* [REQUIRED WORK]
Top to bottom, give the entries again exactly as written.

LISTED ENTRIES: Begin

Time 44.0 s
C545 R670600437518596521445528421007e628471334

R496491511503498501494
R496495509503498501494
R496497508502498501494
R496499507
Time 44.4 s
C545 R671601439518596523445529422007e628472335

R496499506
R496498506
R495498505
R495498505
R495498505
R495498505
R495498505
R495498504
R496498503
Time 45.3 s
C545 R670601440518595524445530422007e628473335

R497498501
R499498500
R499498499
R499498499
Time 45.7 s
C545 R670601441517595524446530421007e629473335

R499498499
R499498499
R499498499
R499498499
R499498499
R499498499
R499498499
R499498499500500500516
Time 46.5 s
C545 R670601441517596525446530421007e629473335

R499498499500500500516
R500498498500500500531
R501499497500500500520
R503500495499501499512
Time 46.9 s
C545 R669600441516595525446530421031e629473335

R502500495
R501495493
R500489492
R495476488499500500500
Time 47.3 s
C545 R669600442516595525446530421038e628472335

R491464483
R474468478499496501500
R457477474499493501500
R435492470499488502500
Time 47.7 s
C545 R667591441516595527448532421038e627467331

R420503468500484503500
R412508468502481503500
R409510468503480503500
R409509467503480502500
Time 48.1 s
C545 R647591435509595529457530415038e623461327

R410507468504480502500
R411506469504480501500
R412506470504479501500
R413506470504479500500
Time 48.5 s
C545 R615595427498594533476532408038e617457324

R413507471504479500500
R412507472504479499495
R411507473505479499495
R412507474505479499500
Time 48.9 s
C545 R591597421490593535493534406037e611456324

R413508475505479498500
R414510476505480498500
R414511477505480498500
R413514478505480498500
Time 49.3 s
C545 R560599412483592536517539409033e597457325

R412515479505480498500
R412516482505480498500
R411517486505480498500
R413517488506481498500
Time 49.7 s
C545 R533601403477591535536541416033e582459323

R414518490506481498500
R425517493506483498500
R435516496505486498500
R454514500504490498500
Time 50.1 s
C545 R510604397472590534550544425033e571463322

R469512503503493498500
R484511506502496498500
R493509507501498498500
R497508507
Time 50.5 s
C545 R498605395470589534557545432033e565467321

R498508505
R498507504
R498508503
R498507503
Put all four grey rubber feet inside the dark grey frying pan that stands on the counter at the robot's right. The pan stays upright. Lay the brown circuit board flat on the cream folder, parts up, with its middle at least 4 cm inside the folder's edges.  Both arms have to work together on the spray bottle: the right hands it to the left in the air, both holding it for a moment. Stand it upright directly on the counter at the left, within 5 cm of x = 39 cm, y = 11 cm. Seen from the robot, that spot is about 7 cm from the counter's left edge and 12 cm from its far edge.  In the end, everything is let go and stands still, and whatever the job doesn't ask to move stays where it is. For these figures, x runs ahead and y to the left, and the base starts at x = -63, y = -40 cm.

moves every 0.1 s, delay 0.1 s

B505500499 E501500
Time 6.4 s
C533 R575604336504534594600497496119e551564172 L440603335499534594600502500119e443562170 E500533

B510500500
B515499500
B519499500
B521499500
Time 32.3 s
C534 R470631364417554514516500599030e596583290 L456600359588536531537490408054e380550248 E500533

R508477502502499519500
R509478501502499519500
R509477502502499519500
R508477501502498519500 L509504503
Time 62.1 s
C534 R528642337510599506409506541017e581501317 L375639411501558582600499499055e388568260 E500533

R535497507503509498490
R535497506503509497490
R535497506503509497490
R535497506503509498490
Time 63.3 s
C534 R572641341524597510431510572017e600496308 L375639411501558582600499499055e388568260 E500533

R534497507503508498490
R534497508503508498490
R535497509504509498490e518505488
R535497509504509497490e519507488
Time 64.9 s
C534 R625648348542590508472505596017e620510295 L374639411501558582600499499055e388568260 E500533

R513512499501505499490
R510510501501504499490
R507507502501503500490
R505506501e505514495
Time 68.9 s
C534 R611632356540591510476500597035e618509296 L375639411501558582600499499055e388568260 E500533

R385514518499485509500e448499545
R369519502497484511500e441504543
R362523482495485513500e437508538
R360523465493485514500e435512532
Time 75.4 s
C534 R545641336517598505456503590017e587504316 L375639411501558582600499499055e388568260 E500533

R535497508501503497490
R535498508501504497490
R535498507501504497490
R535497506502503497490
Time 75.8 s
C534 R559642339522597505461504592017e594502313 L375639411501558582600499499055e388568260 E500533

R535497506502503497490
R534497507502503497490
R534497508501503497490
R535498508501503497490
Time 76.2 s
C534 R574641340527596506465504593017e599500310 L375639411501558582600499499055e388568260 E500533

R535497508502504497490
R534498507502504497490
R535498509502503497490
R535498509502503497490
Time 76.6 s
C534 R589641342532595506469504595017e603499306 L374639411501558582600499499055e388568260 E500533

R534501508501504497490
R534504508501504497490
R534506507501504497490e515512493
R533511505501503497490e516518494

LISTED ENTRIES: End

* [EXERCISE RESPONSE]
Time 44.0 s
C545 R670600437518596521445528421007e628471334

R496491511503498501494
R496495509503498501494
R496497508502498501494
R496499507
Time 44.4 s
C545 R671601439518596523445529422007e628472335

R496499506
R496498506
R495498505
R495498505
R495498505
R495498505
R495498505
R495498504
R496498503
Time 45.3 s
C545 R670601440518595524445530422007e628473335

R497498501
R499498500
R499498499
R499498499
Time 45.7 s
C545 R670601441517595524446530421007e629473335

R499498499
R499498499
R499498499
R499498499
R499498499
R499498499
R499498499
R499498499500500500516
Time 46.5 s
C545 R670601441517596525446530421007e629473335

R499498499500500500516
R500498498500500500531
R501499497500500500520
R503500495499501499512
Time 46.9 s
C545 R669600441516595525446530421031e629473335

R502500495
R501495493
R500489492
R495476488499500500500
Time 47.3 s
C545 R669600442516595525446530421038e628472335

R491464483
R474468478499496501500
R457477474499493501500
R435492470499488502500
Time 47.7 s
C545 R667591441516595527448532421038e627467331

R420503468500484503500
R412508468502481503500
R409510468503480503500
R409509467503480502500
Time 48.1 s
C545 R647591435509595529457530415038e623461327

R410507468504480502500
R411506469504480501500
R412506470504479501500
R413506470504479500500
Time 48.5 s
C545 R615595427498594533476532408038e617457324

R413507471504479500500
R412507472504479499495
R411507473505479499495
R412507474505479499500
Time 48.9 s
C545 R591597421490593535493534406037e611456324

R413508475505479498500
R414510476505480498500
R414511477505480498500
R413514478505480498500
Time 49.3 s
C545 R560599412483592536517539409033e597457325

R412515479505480498500
R412516482505480498500
R411517486505480498500
R413517488506481498500
Time 49.7 s
C545 R533601403477591535536541416033e582459323

R414518490506481498500
R425517493506483498500
R435516496505486498500
R454514500504490498500
Time 50.1 s
C545 R510604397472590534550544425033e571463322

R469512503503493498500
R484511506502496498500
R493509507501498498500
R497508507
Time 50.5 s
C545 R498605395470589534557545432033e565467321

R498508505
R498507504
R498508503
R498507503
Put all four grey rubber feet inside the dark grey frying pan that stands on the counter at the robot's right. The pan stays upright. Lay the brown circuit board flat on the cream folder, parts up, with its middle at least 4 cm inside the folder's edges.  Both arms have to work together on the spray bottle: the right hands it to the left in the air, both holding it for a moment. Stand it upright directly on the counter at the left, within 5 cm of x = 39 cm, y = 11 cm. Seen from the robot, that spot is about 7 cm from the counter's left edge and 12 cm from its far edge.  In the end, everything is let go and stands still, and whatever the job doesn't ask to move stays where it is. For these figures, x runs ahead and y to the left, and the base starts at x = -63, y = -40 cm.

moves every 0.1 s, delay 0.1 s

B505500499 E501500
Time 6.4 s
C533 R575604336504534594600497496119e551564172 L440603335499534594600502500119e443562170 E500533

B510500500
B515499500
B519499500
B521499500
Time 32.3 s
C534 R470631364417554514516500599030e596583290 L456600359588536531537490408054e380550248 E500533

R508477502502499519500
R509478501502499519500
R509477502502499519500
R508477501502498519500 L509504503
Time 62.1 s
C534 R528642337510599506409506541017e581501317 L375639411501558582600499499055e388568260 E500533

R535497507503509498490
R535497506503509497490
R535497506503509497490
R535497506503509498490
Time 63.3 s
C534 R572641341524597510431510572017e600496308 L375639411501558582600499499055e388568260 E500533

R534497507503508498490
R534497508503508498490
R535497509504509498490e518505488
R535497509504509497490e519507488
Time 64.9 s
C534 R625648348542590508472505596017e620510295 L374639411501558582600499499055e388568260 E500533

R513512499501505499490
R510510501501504499490
R507507502501503500490
R505506501e505514495
Time 68.9 s
C534 R611632356540591510476500597035e618509296 L375639411501558582600499499055e388568260 E500533

R385514518499485509500e448499545
R369519502497484511500e441504543
R362523482495485513500e437508538
R360523465493485514500e435512532
Time 75.4 s
C534 R545641336517598505456503590017e587504316 L375639411501558582600499499055e388568260 E500533

R535497508501503497490
R535498508501504497490
R535498507501504497490
R535497506502503497490
Time 75.8 s
C534 R559642339522597505461504592017e594502313 L375639411501558582600499499055e388568260 E500533

R535497506502503497490
R534497507502503497490
R534497508501503497490
R535498508501503497490
Time 76.2 s
C534 R574641340527596506465504593017e599500310 L375639411501558582600499499055e388568260 E500533

R535497508502504497490
R534498507502504497490
R535498509502503497490
R535498509502503497490
Time 76.6 s
C534 R589641342532595506469504595017e603499306 L374639411501558582600499499055e388568260 E500533

R534501508501504497490
R534504508501504497490
R534506507501504497490e515512493
R533511505501503497490e516518494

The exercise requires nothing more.